Most of the patients interviewed or their family members were not aware of the reasons behind these investigations being ordered from the private sector. Some believed that they were not available in the hospital. Doctors, on the other hand, mentioned that in addition to unavailability of some required investigations, several other reasons such as incorrect reports from the hospital laboratories and delay in obtaining reports prompted the staff to order investigations from the private sector.

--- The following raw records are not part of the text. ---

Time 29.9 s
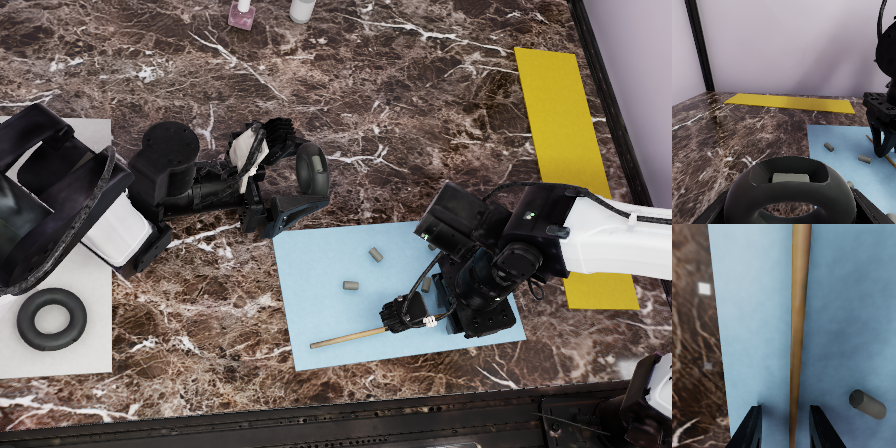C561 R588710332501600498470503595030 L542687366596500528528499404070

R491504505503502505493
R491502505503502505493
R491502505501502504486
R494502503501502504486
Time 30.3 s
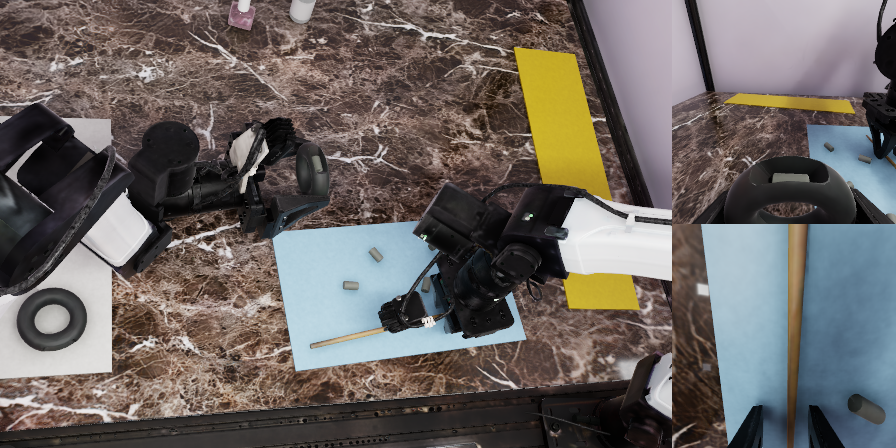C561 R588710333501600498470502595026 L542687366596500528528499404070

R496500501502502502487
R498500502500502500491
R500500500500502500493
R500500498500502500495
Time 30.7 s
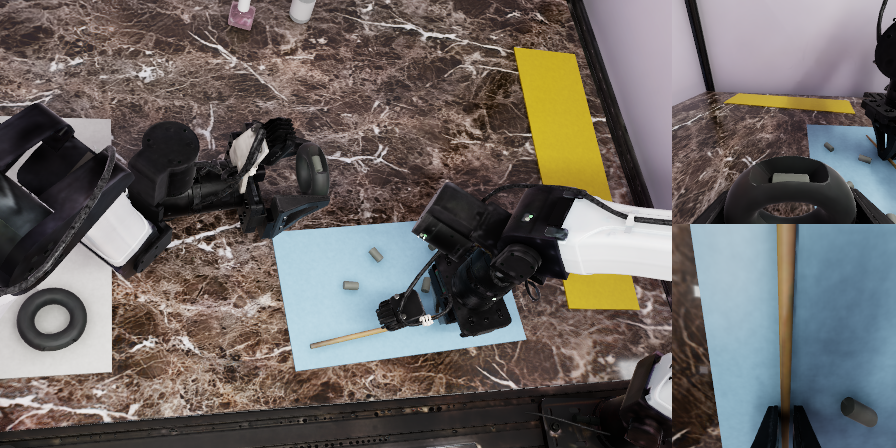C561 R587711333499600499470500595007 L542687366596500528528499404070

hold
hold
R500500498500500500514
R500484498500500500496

Doctor A from ward X mentioned; “test results issued from our (i.e. the hospital) laboratory are sometimes incorrect, especially those carried out in the night. Therefore, we are sometimes compelled to send common investigations to private laboratories. Sometimes reports get delayed, and there were some instances where the reports got lost. There were times that the report is ready in the laboratory, but we don’t have a staff member to collect it from the lab and bring it over to the ward. It matters a lot in acute situations like dengue fever, acute renal failure.” All doctors interviewed raised these issues.

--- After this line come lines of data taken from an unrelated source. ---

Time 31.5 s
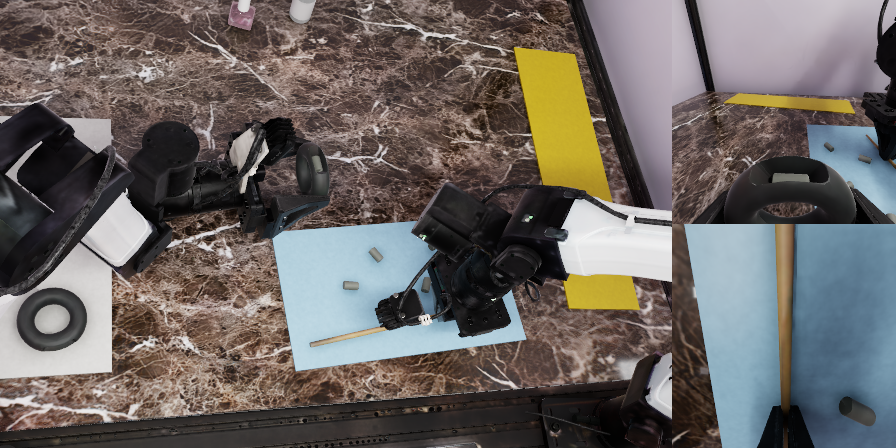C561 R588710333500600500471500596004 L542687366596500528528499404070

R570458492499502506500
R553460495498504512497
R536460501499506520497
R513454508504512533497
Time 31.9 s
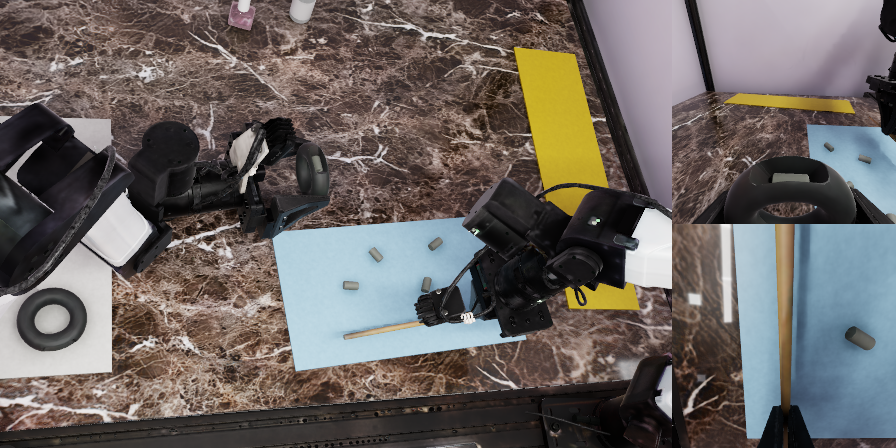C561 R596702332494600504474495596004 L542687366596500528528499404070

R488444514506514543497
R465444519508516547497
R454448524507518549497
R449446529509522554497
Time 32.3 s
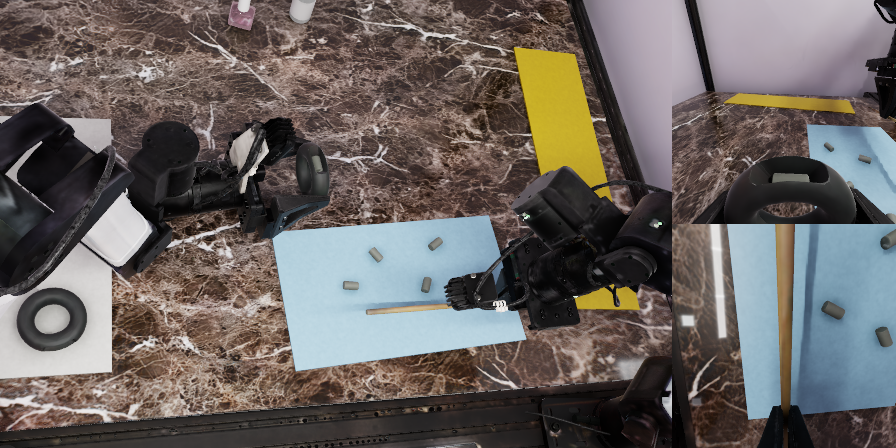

Doctor B from ward Y said: “Hospital authorities discourage, and we too try our best to avoid ordering investigations from private laboratories. This is only done in situations where an investigation is not available in our hospital or cannot be done on time. When we order however, we explain the requirement to the patient and give the choice to the patient.”

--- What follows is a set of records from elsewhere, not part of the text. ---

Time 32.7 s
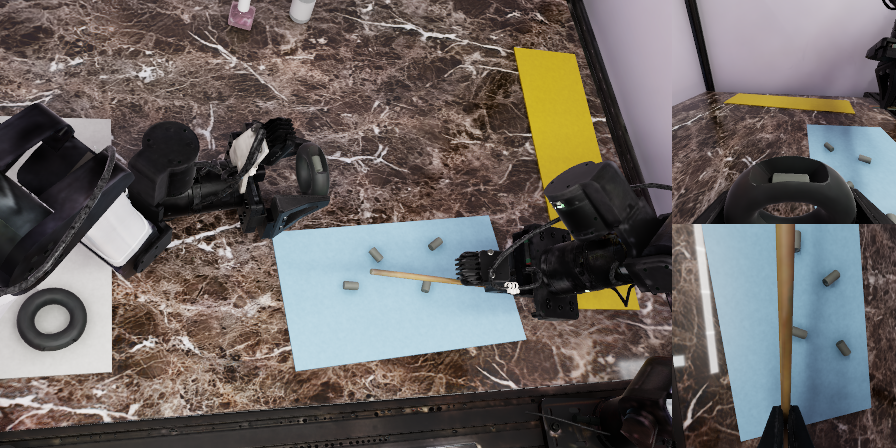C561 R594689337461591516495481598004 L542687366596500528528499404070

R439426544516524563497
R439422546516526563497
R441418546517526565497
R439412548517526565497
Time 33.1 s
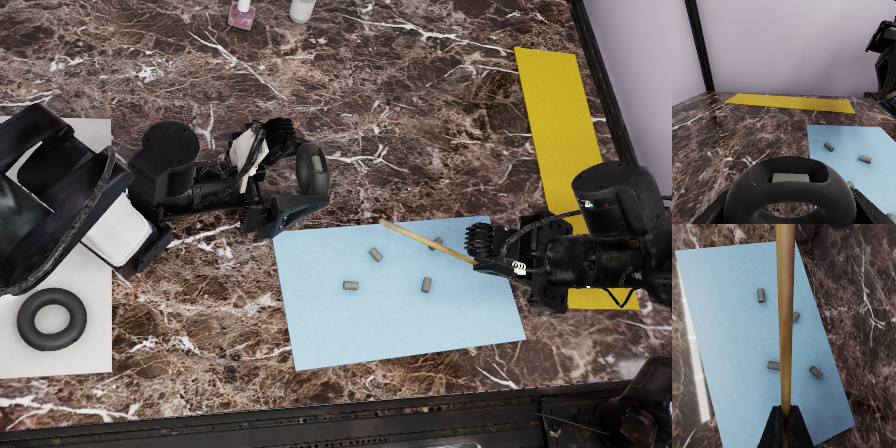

Seriously ill or disabled patients in some wards were requested to keep a bystander or a caretaker during their in-ward stay. Some patients were looked after by a hired caregiver and the cost for this ranges between Rupees 1500 to 2500 per day. These paid caregivers did a variety of patient-related duties such as cleaning the patient, taking him/her to the toilet, monitoring patients (e.g. urine output, diarrheal episodes), keeping the patient restricted to bed and accompanying patients to other units when needed (e.g. for referrals and investigations). In some patients, family members chose to act as the caregiver for the period of hospitalization. “While I was with my father in the ward, I had to push his wheelchair to take him for his X ray. I also monitored his urine output and wrote it down as instructed. I saw how some patients’ investigations, procedures and monitoring was delayed or not done because they didn’t have anyone staying with them. My father stayed in the ward for six days. For the days on which I couldn’t stay, I hired a paid bystander. I am unhappy about the way he looked after my father”, said one patient’s son who stayed with his father in the hospital during his admission.
Other direct expenses of hospitalization included purchasing food and other consumables for the patients. Government hospitals provide three meals a day for all in-patients free of charge. However, some patients preferred homemade food or food from other sources. In addition, many milk-based food products including dietary supplements and fortified milk products were purchased by patients. Transport of the patients as well as their visitors to and from the hospital added to these costs.
All patients interviewed stated that in addition to these direct expenses, there were indirect expenses incurred by them. If the patient was employed, hospitalization led to loss of income in some patients, especially when they were employed in daily-paid jobs or were self-employed. If the family member acting as the bystander of the patient was employed, this led to an additional loss of income. Furthermore, some patients pointed out that they had additional expenses during periods of hospitalization as they had to meet household requirements that are usually carried out by the patient, bystander or other family members who can no longer perform their usual duties as a result of the hospital admission.